Five lessons from John Eng

  1. There is no monolithic market called ‘Asia’. Europe is hard, but at least there is economic alignment. In Asia there is no such thing. Different markets are at different points of maturity and they are all culturally very different - each with different government agendas that can either help or hinder foreign investment.
  2. Many technology companies eye China first, as it has the largest potential market; but I would advise that you enter the China market carefully and only after you’ve been successful in Australia, SEA, etc. It’s fraught with risk, especially as China wants Chinese technology, which is making things even harder. Only enter China when you’re resourced to do so and when you have a great partner - and that might mean last of all.
  3. Identify a favourable target addressable market (TAM). It should be large but narrowly defined. Focus on one or two large TAM geographies at a time.
  4. Put your people in-country in the largest TAM, not necessarily in a jump-off hub like Singapore, though that may be the home of your legal entity. It’s essential for delivery teams to be close to their customers.
  5. Lastly, because of the complexity of the market, you will need plenty of management maturity paired with highly experienced and local people. Let them learn, and trust them to run the business because they will appreciate local nuance much faster than those based in HQ. Therefore, finding those with leadership capacity and the ability to be agile can make a huge difference. Local competition is fierce and can be much more agile and advanced than you might think.
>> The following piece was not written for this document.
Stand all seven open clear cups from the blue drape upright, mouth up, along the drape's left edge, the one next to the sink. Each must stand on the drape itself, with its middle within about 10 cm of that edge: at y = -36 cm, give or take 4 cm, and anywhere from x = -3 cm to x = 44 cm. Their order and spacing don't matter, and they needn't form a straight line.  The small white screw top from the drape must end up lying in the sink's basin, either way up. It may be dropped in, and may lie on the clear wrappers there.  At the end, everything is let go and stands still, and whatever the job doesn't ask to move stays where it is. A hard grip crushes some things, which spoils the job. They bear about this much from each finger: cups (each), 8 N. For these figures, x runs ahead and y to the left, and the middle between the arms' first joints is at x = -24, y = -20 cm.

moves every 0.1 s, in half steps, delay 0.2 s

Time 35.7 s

...and some country commentary
• ANZ is a strong early-adopter IT market. Many tech companies test their ‘version one’ products in ANZ as they have a strong propensity to adopt early and buy SaaS. It represents a highly addressable TAM.
• Japan is incredibly quality-oriented and a naturally late adopter. It is therefore possible to go in too early with a product that just isn’t ready. It is better to learn about the market first and adjust your product to fit local requirements as there will be Japan-specific preferences. Go there with a mature ‘version 3’ product.
• Korea may be an outlier. Generally, I found millennials there to be very open to adopting new platforms. On the flip side, those just slightly older tend to be more conservative and not as open to foreign tech brands.

In conclusion, many make the mistake of thinking of Asia as a monolithic market. It’s not. It’s a multi-local market with different nuances, cultures, business norms and needs. There is no ‘right’ way to attack Asia, but a strong strategy might be to put people in Australia for a couple of years and then a second large TAM for a couple of years too. Then, when you need a hub, build a HQ in a connected centre like Singapore to support the rest of the region. From there, you can overlay functions like regional finance, HR, operations, marketing, sales, support, etc.